MhLiao / TextBoxes

TextBoxes: A Fast Text Detector with a Single Deep Neural Network
https://github.com/MhLiao/TextBoxes
Other
633 stars 154 forks source link

Some questions about learning process #84

Open seovchinnikov opened 6 years ago

seovchinnikov commented 6 years ago

Hey! Thank you for your paper. I would like to ask a couple of questions:

  1. What is magnitude of the corresponding train/val loss in the end of the training on icdar13 when fscore of ~ 0.8 is reached?
  2. Does it matter how to name the text class if its the only one in xmls?
  3. How to debug caffe's image generator?
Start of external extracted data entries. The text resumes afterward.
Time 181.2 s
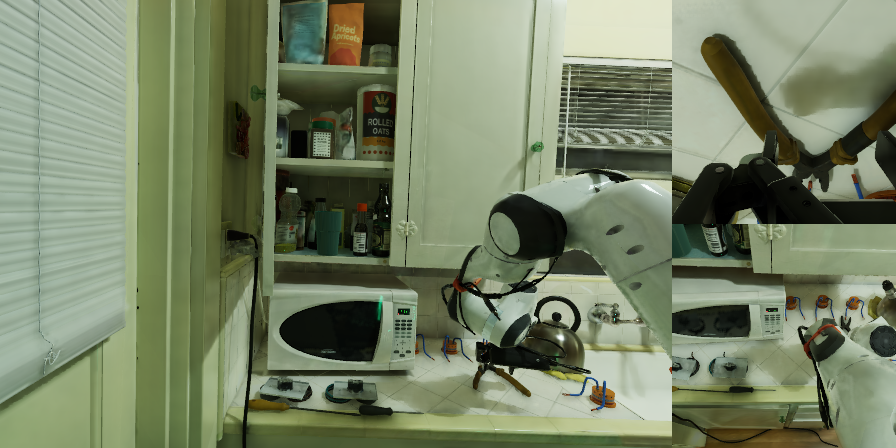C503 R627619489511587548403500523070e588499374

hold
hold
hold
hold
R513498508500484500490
I mean to look at warped images, for example

Thank you in advance

MhLiao commented 6 years ago
  1. You can watch the detection_eval to get a good model.
  2. It should match the class in your "labelmap" file
  3. I am sorry that I have no idea.
seovchinnikov commented 6 years ago

Thank you!

  1. Im trying to finetune on my small dataset ~ 1000 pictures but got detection_eval 0.11 after 500 iterations (iter_size=8, batch=4) and it does not get better after 1000... It seems like smth wrong with my data or augmentation for this data... I have vertical images about 128px width and 350px+-50px height with text lines aligned in the center of image. It seems like I need to play around with batch_sampler. I think this one is more appropriate for my case:

    'sampler': {
                        'min_scale': 0.6,
                        'max_scale': 1.0,
                        'min_aspect_ratio': 0.2,
                        'max_aspect_ratio': 0.7,
    },
  2. By the way, does it work with negative images without any text? I put it do my dataset as well. Is it ok?